This push-up is gonna blow your mind, and the mind of anyone watching you. It's a solid goal to aim for, not only because it's cool, but also because there's no faking it. You can either do it, or you can't. But this also means it's definitely not for beginners.
So, where do you start? With push-ups, of course. Before even attempting the 180 push-up, you should be able to perform at least 20 perfect-form push-ups. To me, perfect form means you are going all the way up and all the way down on each rep without struggling or letting your elbows flare out. These should be easy and smooth. If they're not, you're not quite ready to attempt 180s.
Proper form is critical, because without the right amount strength to perform this push-up, you can get hurt. You probably won't break an arm or anything, but ending up face-down and bruised on the ground is a sure thing. It might be inevitable even if you've got the strength, but at least you'll have a chance!
But if you've got your push-ups down pat, you're ready for the next step.
Step 1: Explosive Push-Ups
At the top of every rep, push off the ground as if you're trying to thrust yourself into the sky, higher and higher with every rep. You can't do this with slow push-ups. This is a fast movement, and you're teaching your body to move quickly. Perform just 2-6 reps at a time, and focus on building height for each rep as opposed to more reps.
Step 2: Explosive Push-Ups With Knee Tuck
Once you feel like you're able to push your upper body into the sky, it's time to bring your lower body in on the action by adding a knee tuck at the top.

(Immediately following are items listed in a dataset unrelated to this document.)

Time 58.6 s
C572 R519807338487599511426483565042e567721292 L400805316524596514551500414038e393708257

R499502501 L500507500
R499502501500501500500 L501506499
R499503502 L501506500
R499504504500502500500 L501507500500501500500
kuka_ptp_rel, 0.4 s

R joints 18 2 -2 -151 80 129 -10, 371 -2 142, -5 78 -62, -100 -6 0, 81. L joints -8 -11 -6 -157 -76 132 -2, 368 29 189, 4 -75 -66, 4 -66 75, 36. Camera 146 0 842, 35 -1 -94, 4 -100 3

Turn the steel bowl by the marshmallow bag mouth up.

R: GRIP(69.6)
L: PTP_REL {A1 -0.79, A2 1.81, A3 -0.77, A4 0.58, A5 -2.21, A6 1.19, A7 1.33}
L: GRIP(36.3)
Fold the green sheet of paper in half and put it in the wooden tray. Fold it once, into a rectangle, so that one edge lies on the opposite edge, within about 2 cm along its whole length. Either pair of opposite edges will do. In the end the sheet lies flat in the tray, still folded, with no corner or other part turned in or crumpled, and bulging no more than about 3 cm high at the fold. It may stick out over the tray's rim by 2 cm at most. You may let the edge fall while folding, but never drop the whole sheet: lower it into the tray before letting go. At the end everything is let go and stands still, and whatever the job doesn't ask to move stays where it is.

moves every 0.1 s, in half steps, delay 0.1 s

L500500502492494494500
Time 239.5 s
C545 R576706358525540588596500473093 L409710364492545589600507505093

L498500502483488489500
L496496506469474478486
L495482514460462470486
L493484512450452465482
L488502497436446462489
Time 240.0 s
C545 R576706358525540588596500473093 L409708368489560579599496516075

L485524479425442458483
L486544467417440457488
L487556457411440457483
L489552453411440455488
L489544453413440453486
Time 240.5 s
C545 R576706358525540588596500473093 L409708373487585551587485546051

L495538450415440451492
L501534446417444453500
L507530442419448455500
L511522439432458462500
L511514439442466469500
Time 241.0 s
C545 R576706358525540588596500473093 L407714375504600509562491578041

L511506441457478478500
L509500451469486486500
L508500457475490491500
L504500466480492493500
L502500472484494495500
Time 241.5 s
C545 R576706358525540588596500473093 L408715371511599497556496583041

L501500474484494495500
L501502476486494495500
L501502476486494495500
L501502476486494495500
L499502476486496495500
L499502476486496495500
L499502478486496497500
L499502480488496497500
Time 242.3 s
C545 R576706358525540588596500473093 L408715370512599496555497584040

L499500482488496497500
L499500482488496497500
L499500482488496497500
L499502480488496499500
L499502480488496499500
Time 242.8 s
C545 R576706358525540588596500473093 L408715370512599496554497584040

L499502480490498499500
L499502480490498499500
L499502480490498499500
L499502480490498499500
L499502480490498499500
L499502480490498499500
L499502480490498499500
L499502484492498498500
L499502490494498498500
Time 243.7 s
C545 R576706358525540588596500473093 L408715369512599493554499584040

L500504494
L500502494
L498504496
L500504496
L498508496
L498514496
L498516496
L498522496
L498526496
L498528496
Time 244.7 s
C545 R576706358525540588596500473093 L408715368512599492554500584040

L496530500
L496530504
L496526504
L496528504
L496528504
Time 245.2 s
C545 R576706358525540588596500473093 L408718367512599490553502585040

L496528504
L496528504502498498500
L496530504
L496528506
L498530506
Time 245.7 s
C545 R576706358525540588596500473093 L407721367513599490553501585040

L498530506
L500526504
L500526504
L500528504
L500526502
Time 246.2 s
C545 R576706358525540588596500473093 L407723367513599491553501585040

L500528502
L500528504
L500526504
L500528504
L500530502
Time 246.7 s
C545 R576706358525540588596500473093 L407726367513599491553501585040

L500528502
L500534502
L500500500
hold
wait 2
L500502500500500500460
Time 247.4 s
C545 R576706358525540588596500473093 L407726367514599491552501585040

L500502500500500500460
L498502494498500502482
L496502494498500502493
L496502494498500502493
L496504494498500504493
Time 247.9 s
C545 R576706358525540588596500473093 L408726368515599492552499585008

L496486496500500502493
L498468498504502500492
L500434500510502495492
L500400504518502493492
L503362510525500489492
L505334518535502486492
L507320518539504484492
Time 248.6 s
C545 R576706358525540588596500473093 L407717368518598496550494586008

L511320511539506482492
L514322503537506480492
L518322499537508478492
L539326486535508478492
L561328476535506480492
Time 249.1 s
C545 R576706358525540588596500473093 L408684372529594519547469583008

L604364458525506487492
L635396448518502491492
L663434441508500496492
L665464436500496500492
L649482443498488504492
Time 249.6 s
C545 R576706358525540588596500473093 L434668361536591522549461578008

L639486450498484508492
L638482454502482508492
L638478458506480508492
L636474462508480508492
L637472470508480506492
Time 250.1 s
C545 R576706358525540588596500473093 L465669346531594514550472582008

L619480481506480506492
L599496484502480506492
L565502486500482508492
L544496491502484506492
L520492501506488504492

This will simulate the movement your lower body will be doing during the final goal exercise. At the top of every push-up, tuck both knees into your body, then kick them back out on your way down. If this is the first step in the progression where you get to eat some ground, welcome to the club.
Step 3: Explosive Rotating Push-Up
You've got the explosion. Now it's time to add the twist, but not all at once. At the top of every explosive push-up, you will pump your body to the left and then to the right. Start with just a little rotation, then add more as you become comfortable with the motion. Being able to do this is pretty impressive on its own—and pretty different than anything else you've probably done before—so spend some solid time here before trying a full rotational rep.
How to Nail That 180
Once you've comfortably mastered all these progressions, it's time to go for it. But don't feel pressured to move forward too fast. Take your time to really master each progression, both for safety and because each stage has real value on its own.
When going for a rep on the 180, I suggest you go on your second or third push-up, to build up your momentum. Going into this movement with full effort is far harder, both mentally and physically. If you don't believe me, you can certainly try. I've seen how that ends up.
So, start with one or two pushups, done really fast, with the full range of motion. Then, when you're ready, bend your knees and bring your feet slightly forward. From there, jolt your legs to the side using your waist. Think of it as a double kick to the side. At the same time, your upper body will push upward with the intention of turning toward the full 180.
When you get there, kick your legs back out and back to push-up position. Of course, you probably won't get it on your first try. That's fine. Maybe instead of a 180, you'll get a 150 or 140, or even less. No big deal. Every degree counts, and if you keep at it, you'll eventually have that ta-da moment where you get the full turn. Then, you can start to work this into your freestyle push-up mix.
Just stick with it. This is the sort of goal worth pouring some quality hours into!